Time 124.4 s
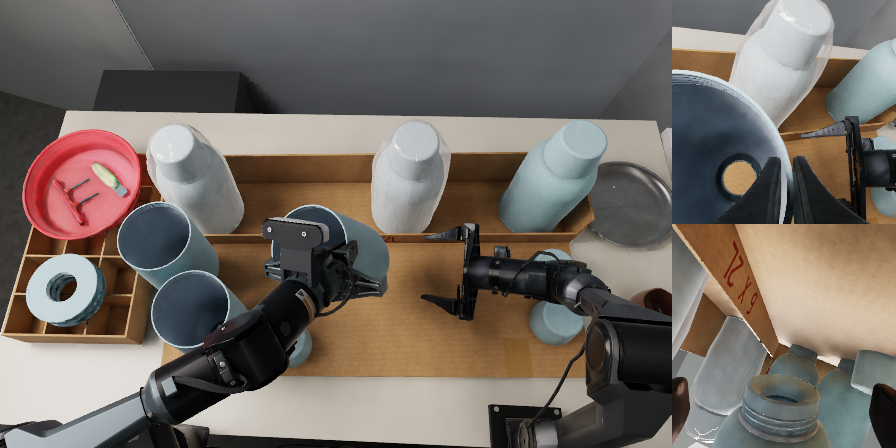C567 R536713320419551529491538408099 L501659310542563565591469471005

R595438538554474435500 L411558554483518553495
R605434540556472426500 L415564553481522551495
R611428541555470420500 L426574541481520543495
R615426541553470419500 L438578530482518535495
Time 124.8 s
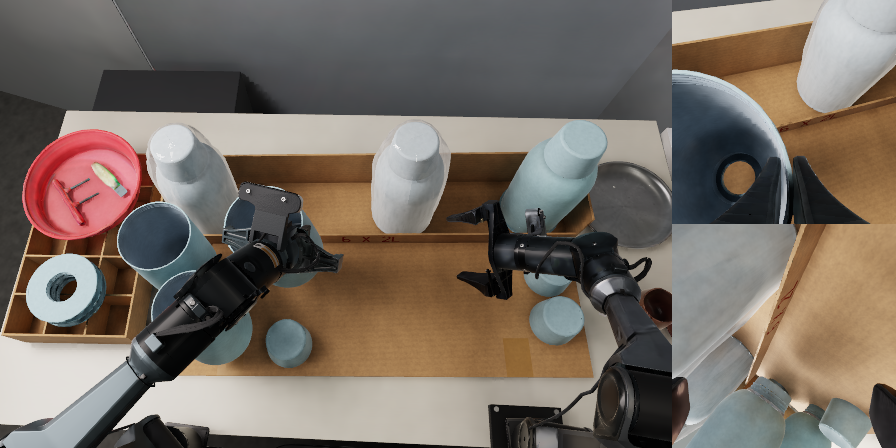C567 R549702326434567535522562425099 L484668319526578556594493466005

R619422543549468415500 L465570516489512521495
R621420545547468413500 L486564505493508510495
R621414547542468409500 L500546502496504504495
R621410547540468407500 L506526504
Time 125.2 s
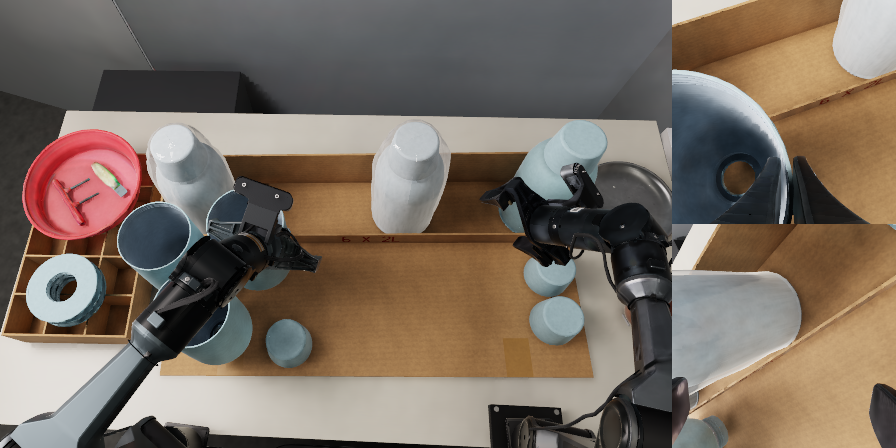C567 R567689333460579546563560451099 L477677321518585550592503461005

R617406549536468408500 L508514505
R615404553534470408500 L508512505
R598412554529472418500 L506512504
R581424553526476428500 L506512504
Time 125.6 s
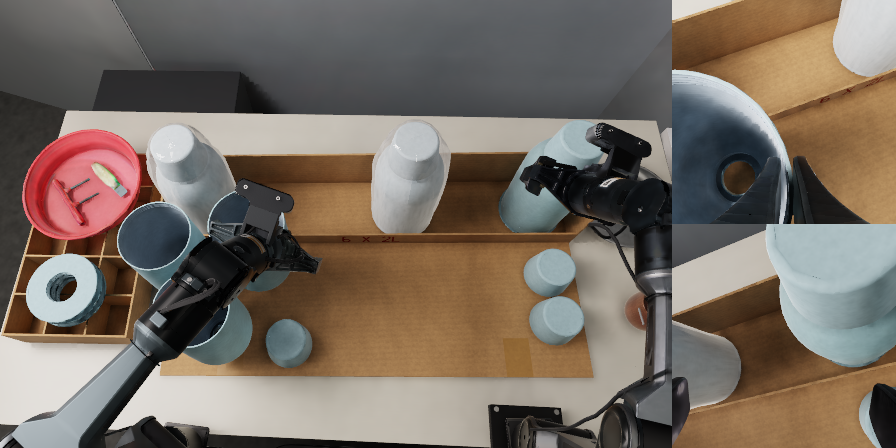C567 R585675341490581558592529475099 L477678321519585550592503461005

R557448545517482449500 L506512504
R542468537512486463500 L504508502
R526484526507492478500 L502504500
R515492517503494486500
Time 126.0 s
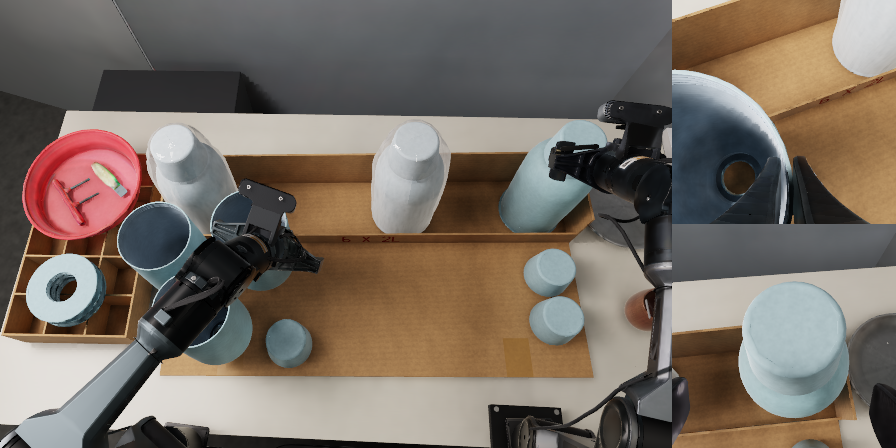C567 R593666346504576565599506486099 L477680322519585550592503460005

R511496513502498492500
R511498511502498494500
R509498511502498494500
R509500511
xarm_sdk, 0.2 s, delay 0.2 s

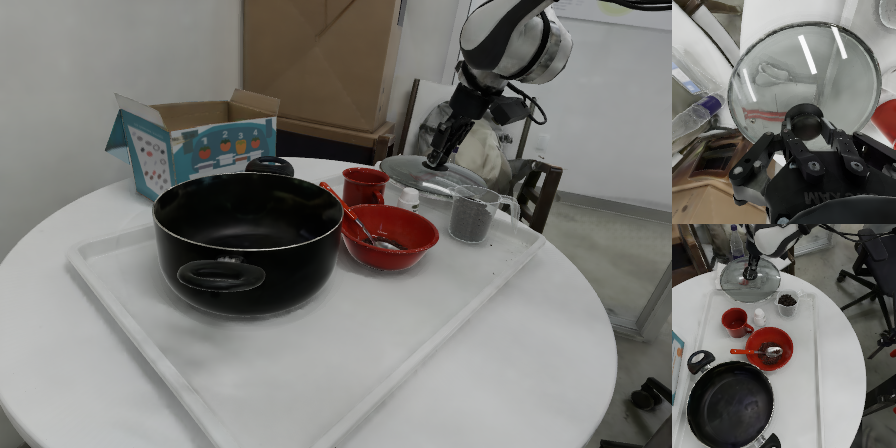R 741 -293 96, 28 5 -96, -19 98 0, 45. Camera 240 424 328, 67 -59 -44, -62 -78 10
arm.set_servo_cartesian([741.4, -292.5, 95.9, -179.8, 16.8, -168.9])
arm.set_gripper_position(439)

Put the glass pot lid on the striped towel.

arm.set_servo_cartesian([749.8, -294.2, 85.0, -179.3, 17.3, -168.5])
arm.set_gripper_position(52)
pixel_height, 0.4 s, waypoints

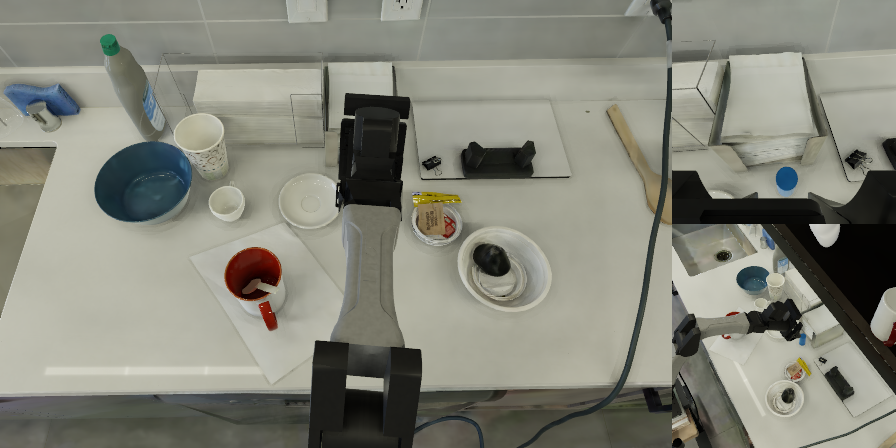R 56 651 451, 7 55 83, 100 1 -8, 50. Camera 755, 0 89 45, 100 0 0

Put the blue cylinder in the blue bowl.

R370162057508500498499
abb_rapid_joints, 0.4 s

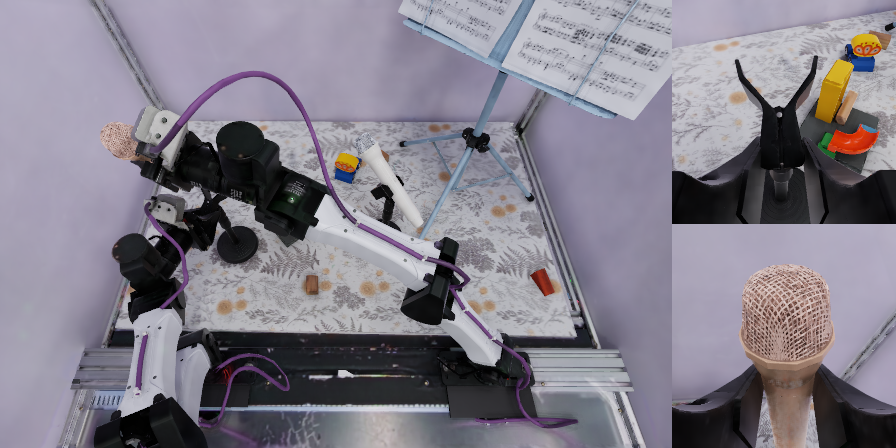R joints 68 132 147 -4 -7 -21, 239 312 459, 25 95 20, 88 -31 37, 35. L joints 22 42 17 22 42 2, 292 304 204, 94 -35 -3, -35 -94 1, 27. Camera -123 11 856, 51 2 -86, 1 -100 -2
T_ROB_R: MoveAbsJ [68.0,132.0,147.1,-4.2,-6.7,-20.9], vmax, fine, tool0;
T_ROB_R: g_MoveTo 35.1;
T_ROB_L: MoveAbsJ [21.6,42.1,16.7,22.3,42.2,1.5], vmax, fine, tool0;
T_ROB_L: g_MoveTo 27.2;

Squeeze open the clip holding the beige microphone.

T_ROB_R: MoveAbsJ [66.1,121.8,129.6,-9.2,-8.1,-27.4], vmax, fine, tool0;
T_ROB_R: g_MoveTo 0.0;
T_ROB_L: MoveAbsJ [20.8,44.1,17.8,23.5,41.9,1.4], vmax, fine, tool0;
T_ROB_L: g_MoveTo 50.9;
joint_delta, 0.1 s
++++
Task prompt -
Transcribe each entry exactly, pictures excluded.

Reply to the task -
Time 124.4 s
C567 R536713320419551529491538408099 L501659310542563565591469471005

R595438538554474435500 L411558554483518553495
R605434540556472426500 L415564553481522551495
R611428541555470420500 L426574541481520543495
R615426541553470419500 L438578530482518535495
Time 124.8 s
C567 R549702326434567535522562425099 L484668319526578556594493466005

R619422543549468415500 L465570516489512521495
R621420545547468413500 L486564505493508510495
R621414547542468409500 L500546502496504504495
R621410547540468407500 L506526504
Time 125.2 s
C567 R567689333460579546563560451099 L477677321518585550592503461005

R617406549536468408500 L508514505
R615404553534470408500 L508512505
R598412554529472418500 L506512504
R581424553526476428500 L506512504
Time 125.6 s
C567 R585675341490581558592529475099 L477678321519585550592503461005

R557448545517482449500 L506512504
R542468537512486463500 L504508502
R526484526507492478500 L502504500
R515492517503494486500
Time 126.0 s
C567 R593666346504576565599506486099 L477680322519585550592503460005

R511496513502498492500
R511498511502498494500
R509498511502498494500
R509500511
xarm_sdk, 0.2 s, delay 0.2 s

R 741 -293 96, 28 5 -96, -19 98 0, 45. Camera 240 424 328, 67 -59 -44, -62 -78 10
arm.set_servo_cartesian([741.4, -292.5, 95.9, -179.8, 16.8, -168.9])
arm.set_gripper_position(439)

Put the glass pot lid on the striped towel.

arm.set_servo_cartesian([749.8, -294.2, 85.0, -179.3, 17.3, -168.5])
arm.set_gripper_position(52)
pixel_height, 0.4 s, waypoints

R 56 651 451, 7 55 83, 100 1 -8, 50. Camera 755, 0 89 45, 100 0 0

Put the blue cylinder in the blue bowl.

R370162057508500498499
abb_rapid_joints, 0.4 s

R joints 68 132 147 -4 -7 -21, 239 312 459, 25 95 20, 88 -31 37, 35. L joints 22 42 17 22 42 2, 292 304 204, 94 -35 -3, -35 -94 1, 27. Camera -123 11 856, 51 2 -86, 1 -100 -2
T_ROB_R: MoveAbsJ [68.0,132.0,147.1,-4.2,-6.7,-20.9], vmax, fine, tool0;
T_ROB_R: g_MoveTo 35.1;
T_ROB_L: MoveAbsJ [21.6,42.1,16.7,22.3,42.2,1.5], vmax, fine, tool0;
T_ROB_L: g_MoveTo 27.2;

Squeeze open the clip holding the beige microphone.

T_ROB_R: MoveAbsJ [66.1,121.8,129.6,-9.2,-8.1,-27.4], vmax, fine, tool0;
T_ROB_R: g_MoveTo 0.0;
T_ROB_L: MoveAbsJ [20.8,44.1,17.8,23.5,41.9,1.4], vmax, fine, tool0;
T_ROB_L: g_MoveTo 50.9;
joint_delta, 0.1 s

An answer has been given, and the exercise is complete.